- Born: April 29, 1959 (age 67)
- Education: University of Dhaka, Carleton University
- Known for: Health economics
- Spouse: Janet Anis (née Disanjh)
- Children: 2
- Awards: Fellow of the Canadian Academy of Health Sciences (2010)
- Scientific career
- Fields: Health Economics, Health Services Research, Pharmacoeconomics
- Workplaces: University of British Columbia

= Aslam Anis =

Bangladeshi-Canadian health economist

Aslam Anis is a Bangladeshi-Canadian health economist whose primary areas of research involvement include health services research, measuring patient-reported outcomes, Canadian competition policy in the pharmaceutical industry, and the cost-effectiveness of treatments for HIV/AIDS, rheumatoid arthritis, and other conditions.

==Biography==
===Early life===
Aslam Hayat Anis was born in Dhaka, Bangladesh (then known as Dacca, East Pakistan) to a Bengali family. His father Anis Waiz (1935 – 2003) was a professor of medicine and founding principal of Bangladesh Medical College. Anis's mother, Rokaiya Anis (née Ahad) (1935 – 2018), was a clinician in gynaecology and obstetrics who participated in the 1952 Language Movement. She joined the Pakistan Army as a civilian medical officer and later ran the gynaecology and obstetrics department at the Combined Military Hospital.

===Academic career===
Anis completed his BSS (Honours) in economics at the University of Dhaka (1981) and his MA and PhD in economics at Carleton University (1983, 1990). He joined the faculty of the University of British Columbia Faculty of Medicine, School of Population and Public Health (then called the Department of Health Care & Epidemiology) in 1995. He was appointed as a full professor in the school in 2005. From 2002 to 2013, Anis served as the director of the Masters of Health Administration (MHA) program in the UBC Faculty of Medicine. He is the National Co-director of the CIHR Pan-Canadian Network for HIV and STBBI Clinical Trials Research (CTN+) and the Director of the Centre for Health Evaluation and Outcome Sciences in Vancouver, British Columbia. Anis is currently the Director of the School of Population and Public Health at UBC.

===Research===
Anis's research spans several areas, including pharmaceutical pricing and regulation, pharmacoeconomic policy, economic decision analysis, measure of work productivity, arthritis, HIV/AIDS, and addictions research. His work has been used to shape economic and health policies across Canada.

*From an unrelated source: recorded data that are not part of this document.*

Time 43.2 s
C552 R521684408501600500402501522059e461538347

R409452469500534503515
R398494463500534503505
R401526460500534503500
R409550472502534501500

His earliest research in the pharmaceuticals showed that pricing regulations of drug plans were responsible for higher generic drug prices in Canada. In 1995, as the founding director of the Pharmacoeconomic Initiative of BC, Anis developed a framework under which firms seeking to list drugs on the provincial formulary were required to submit cost-effectiveness data in order to inform the government's funding decision.

Anis was among the first scholars worldwide to demonstrate the cost-effectiveness of anti-retroviral therapy for HIV. This work changed policies governing access to this critical treatment for persons living with HIV/AIDS in British Columbia.

He led the health economic analysis for North American Opiate Management Initiative (NAOMI) clinical trial and the Study to Assess Longer-term Opioid Medication Effectiveness (SALOME) clinical trial. These clinical trials were the first of their kind in North America and demonstrated the safety, efficacy, and cost-effectiveness of injectable diacetylmorphine (medical-grade heroin) and hydromorphone (Dilaudid) in treating people with long-term opioid use disorder. In response to this research and other work, the Canadian government amended regulations to improve access to medically prescribed injectable opioids.

==Honours, decorations, awards and distinctions==
In 2010, Anis was appointed as a Fellow of the Canadian Academy of Health Sciences.